Saturday, October 18, 2008

October 18, 2008

We arrived in Hanoi today from Luang Prabang. We’re in a completely different environment! Luang Prabang in Laos is a small, sleepy hill town with a population of 100,000 known for Buddhist temples, beautiful scenery, and refreshing mountain climate. The recently built Lao-Chinese provincial hospital is clean, spacious, and – at least while we were there – decidedly uncrowded. The airport is tiny and can only accommodate small planes. We only saw props (and not too many of those).

Hanoi on the other hand is now a sprawling metropolis of over 6 million people. The airport is modern and expansive. The streets are congested rivers of humanity with potential catastrophe everywhere. At least now motorcycle helmets (“insurance hats” is a direct translation) have become mandatory.
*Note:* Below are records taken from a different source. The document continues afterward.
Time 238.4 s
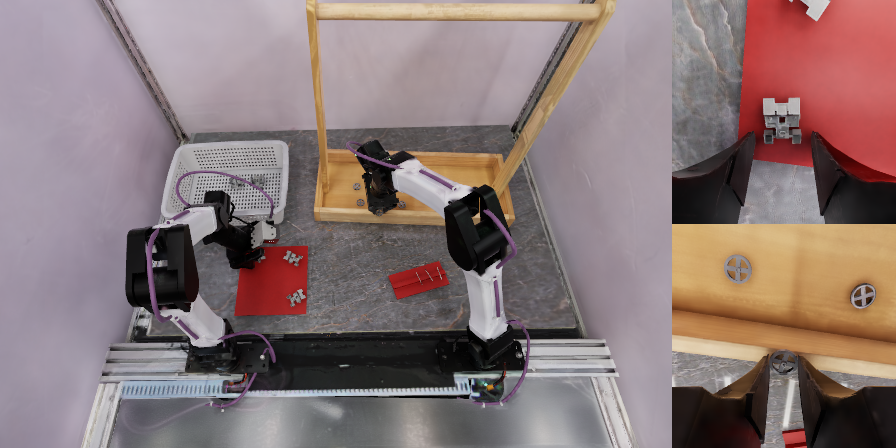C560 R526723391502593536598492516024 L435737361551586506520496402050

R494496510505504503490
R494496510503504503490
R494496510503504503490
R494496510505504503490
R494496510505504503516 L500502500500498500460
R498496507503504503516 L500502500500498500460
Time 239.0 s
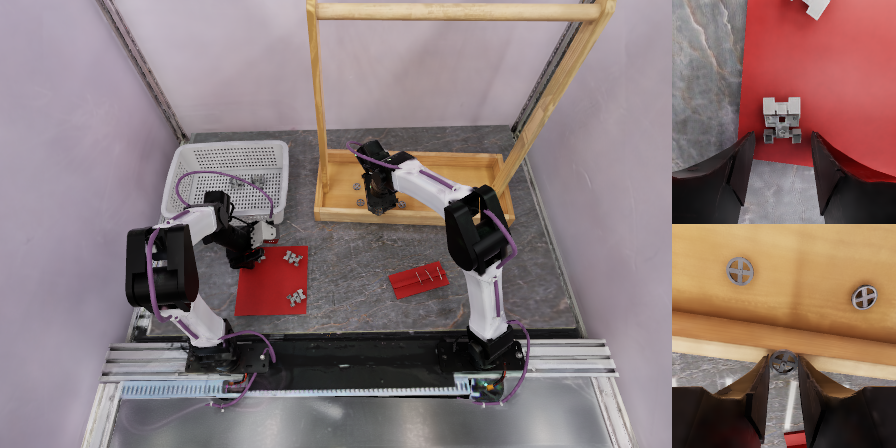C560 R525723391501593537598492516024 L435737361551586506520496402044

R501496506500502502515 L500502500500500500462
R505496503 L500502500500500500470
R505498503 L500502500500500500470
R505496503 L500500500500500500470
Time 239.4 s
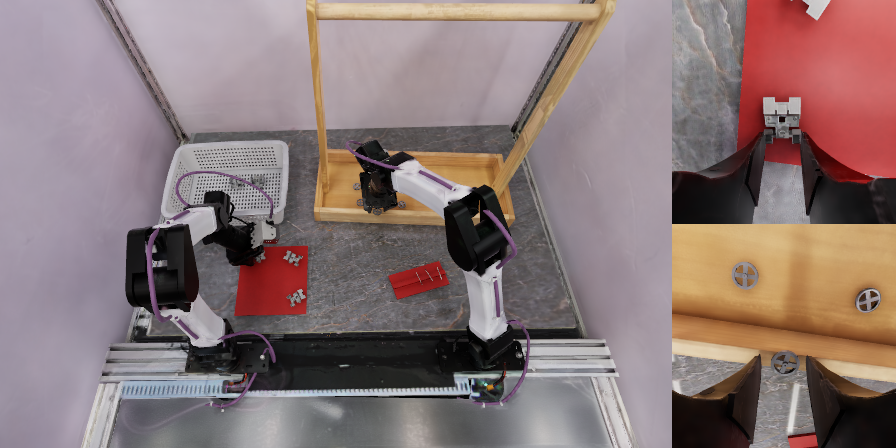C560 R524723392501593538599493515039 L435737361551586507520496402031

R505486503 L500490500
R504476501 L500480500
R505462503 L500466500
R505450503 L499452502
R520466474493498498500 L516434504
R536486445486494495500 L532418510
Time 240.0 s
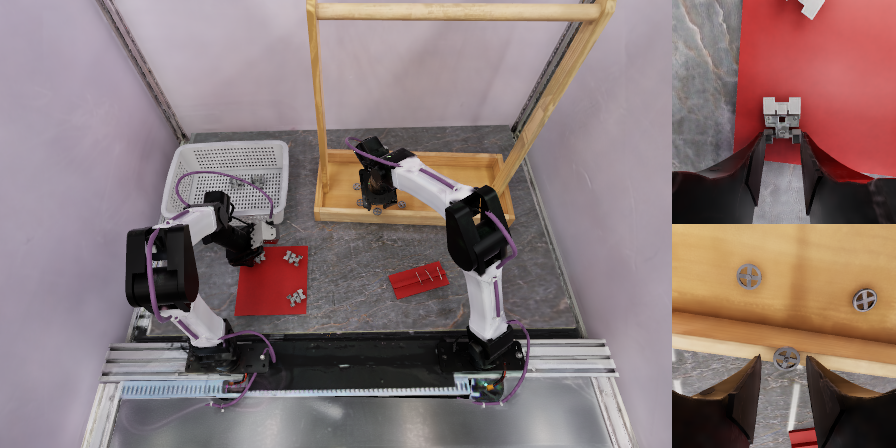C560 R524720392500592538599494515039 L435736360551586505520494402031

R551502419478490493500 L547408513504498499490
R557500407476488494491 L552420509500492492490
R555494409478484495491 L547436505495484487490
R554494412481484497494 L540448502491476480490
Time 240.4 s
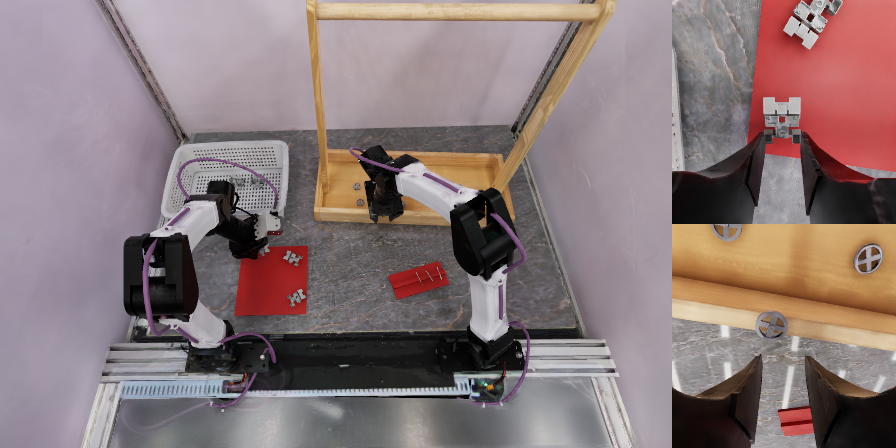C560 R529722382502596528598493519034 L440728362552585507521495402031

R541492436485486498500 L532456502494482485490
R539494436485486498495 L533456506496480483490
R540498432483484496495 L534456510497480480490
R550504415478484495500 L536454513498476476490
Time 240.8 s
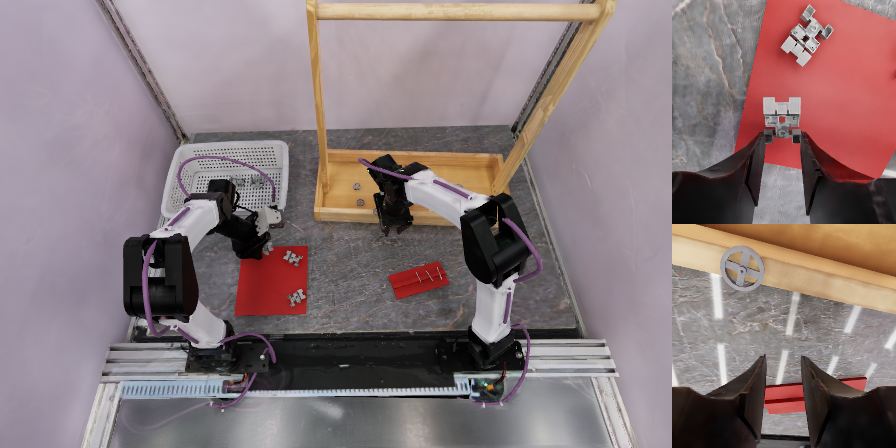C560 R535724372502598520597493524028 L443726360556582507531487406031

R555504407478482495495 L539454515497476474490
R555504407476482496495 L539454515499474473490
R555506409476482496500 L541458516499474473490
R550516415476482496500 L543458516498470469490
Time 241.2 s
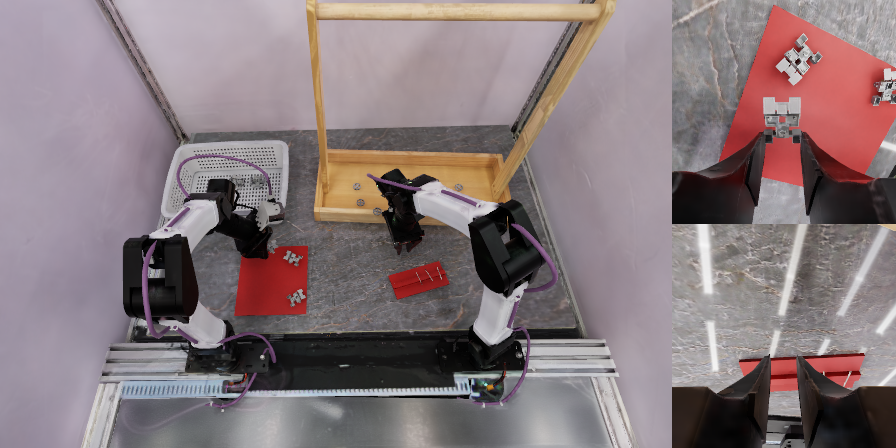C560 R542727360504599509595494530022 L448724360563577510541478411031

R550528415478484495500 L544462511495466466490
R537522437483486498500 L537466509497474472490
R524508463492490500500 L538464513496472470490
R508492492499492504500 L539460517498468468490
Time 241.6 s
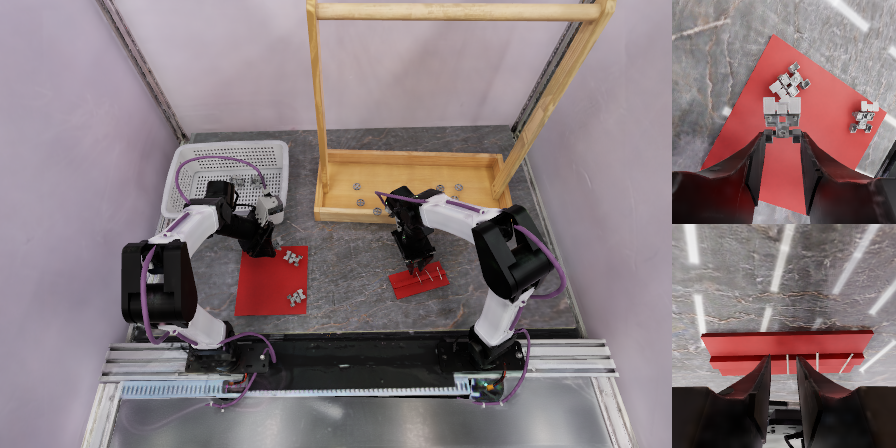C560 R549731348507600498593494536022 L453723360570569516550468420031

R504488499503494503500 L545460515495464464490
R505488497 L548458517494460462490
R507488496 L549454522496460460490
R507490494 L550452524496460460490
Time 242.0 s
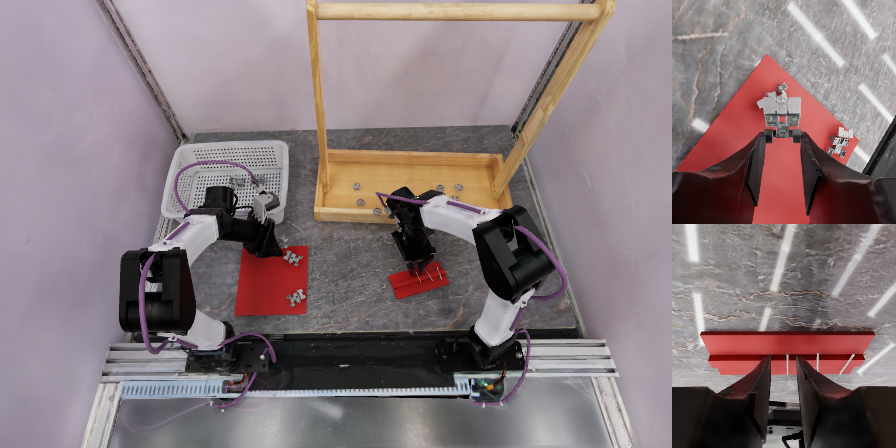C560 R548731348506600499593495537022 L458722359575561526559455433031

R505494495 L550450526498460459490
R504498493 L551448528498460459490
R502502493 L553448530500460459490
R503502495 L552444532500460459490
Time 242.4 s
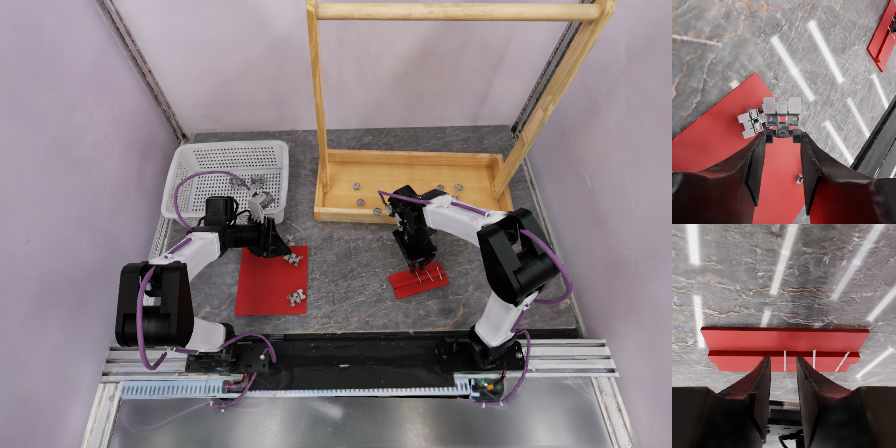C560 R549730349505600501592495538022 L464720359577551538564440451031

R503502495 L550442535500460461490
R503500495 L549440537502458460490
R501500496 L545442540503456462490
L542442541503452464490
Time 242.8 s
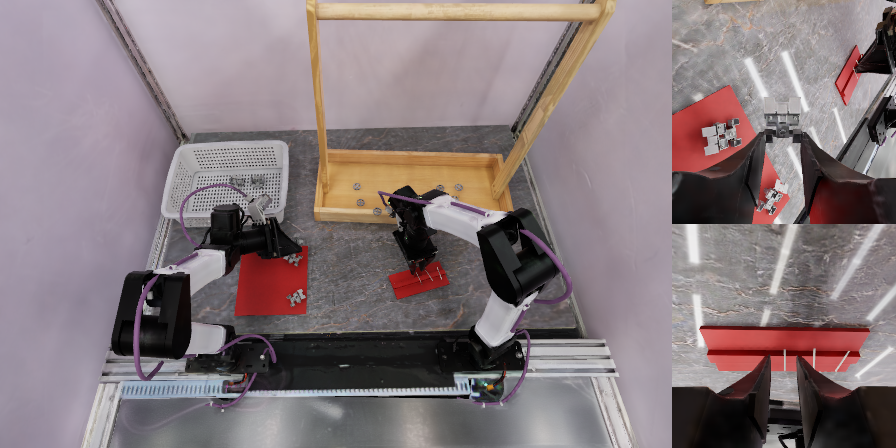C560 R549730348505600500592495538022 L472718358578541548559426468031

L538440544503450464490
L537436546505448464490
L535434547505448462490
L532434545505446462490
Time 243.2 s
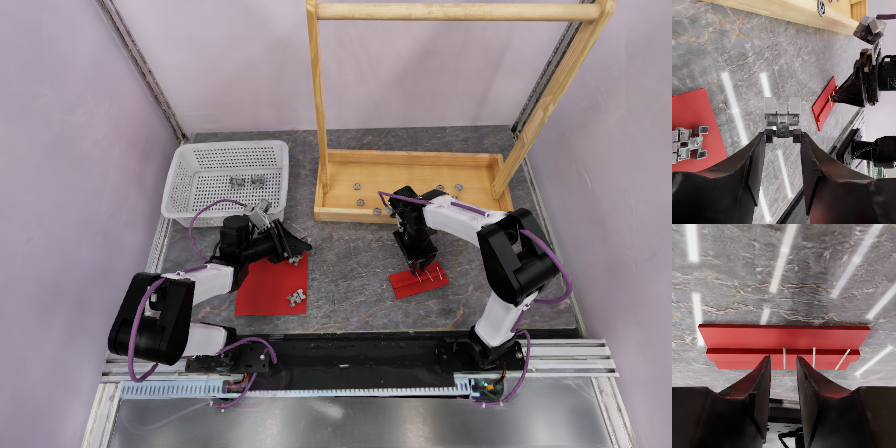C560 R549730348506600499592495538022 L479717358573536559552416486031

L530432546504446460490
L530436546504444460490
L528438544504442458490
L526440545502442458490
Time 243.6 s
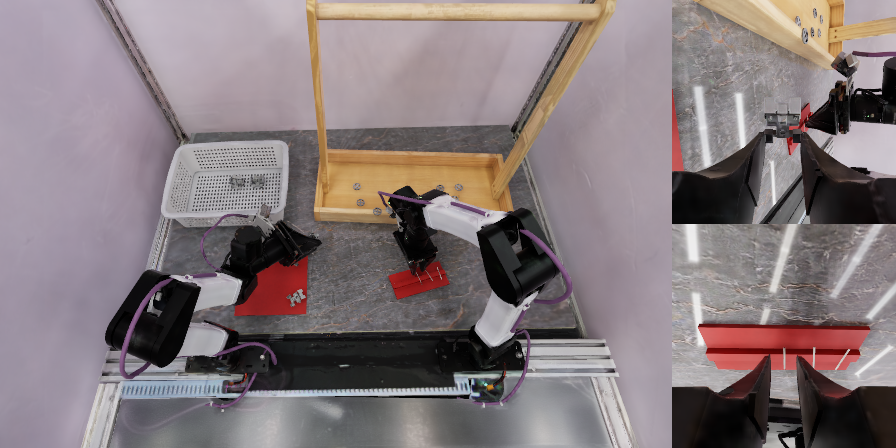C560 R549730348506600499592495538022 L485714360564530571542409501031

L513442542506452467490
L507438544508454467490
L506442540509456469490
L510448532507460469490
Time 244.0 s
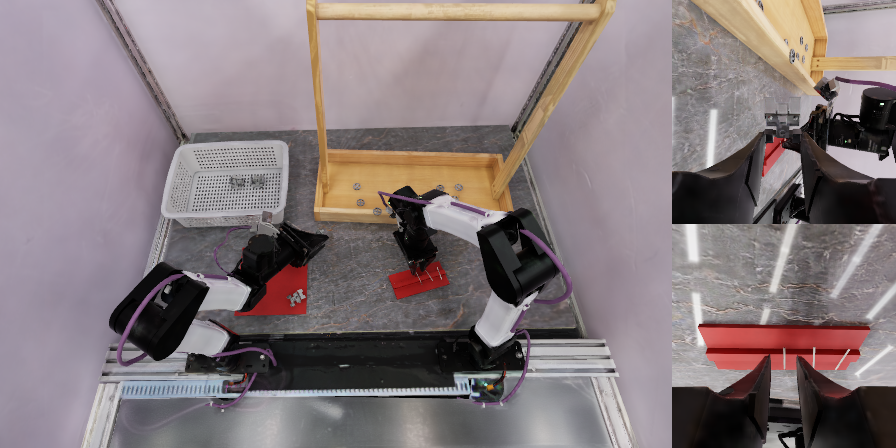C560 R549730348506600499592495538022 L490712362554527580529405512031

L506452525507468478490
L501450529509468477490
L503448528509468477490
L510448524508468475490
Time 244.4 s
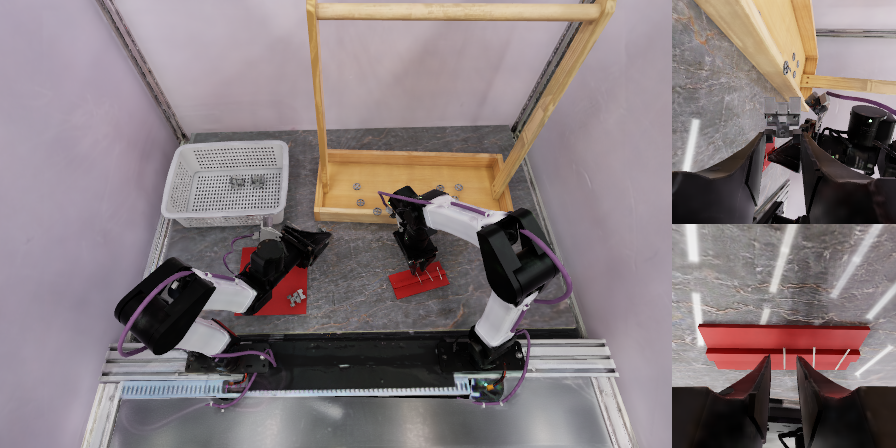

After checking in to our hotel, I took a taxi to the National Conference Center located clear on the other side of town. I will be performing a live angioplasty/stent case tomorrow and there was a meeting to select and assign the cases. That’s definitely a meeting that one doesn’t want to miss unless one relishes the idea of doing something crazy and difficult with a lot of cardiologists watching. The NCC, a brand new gigantic and beautiful complex which cost over $268 million US, is yet another symbol of the new Vietnam.

I found the meeting room and was warmly greeted by my dear friends Tuan and Thai. I’ve worked with both since my first trip back in 1997 and in fact Tuan and I were part of the team (along with Dr. John Douglas from Emory) that placed the 1st stent in Vietnam that year. Tuan and I share many special memories. Since 1997 we’ve travelled throughout Vietnam lecturing and performing coronary procedures. Tuan has been over to the US many times for conferences. He stayed with us a few years ago and visited Eisenhower. And he was with me when I got stranded in Washington, DC on 9/11. I remember Tuan, a survivor of the 1972 bombing of Hanoi, bringing quite a different perspective to that day as we stood by our hotel window watching the smoke rise from the Pentagon. I was with him in 2000 when his daughter was born (actually we were working together in Hue as she was being born in Hanoi). He even named her Anh which is the name of my oldest daughter. Tuan today is recognized as one of the leading interventionalists in southeast Asia and is a regular on the international lecture circuit. Thai is Tuan’s second; he is loyal, reliable, and a skilled interventionalist in his own right.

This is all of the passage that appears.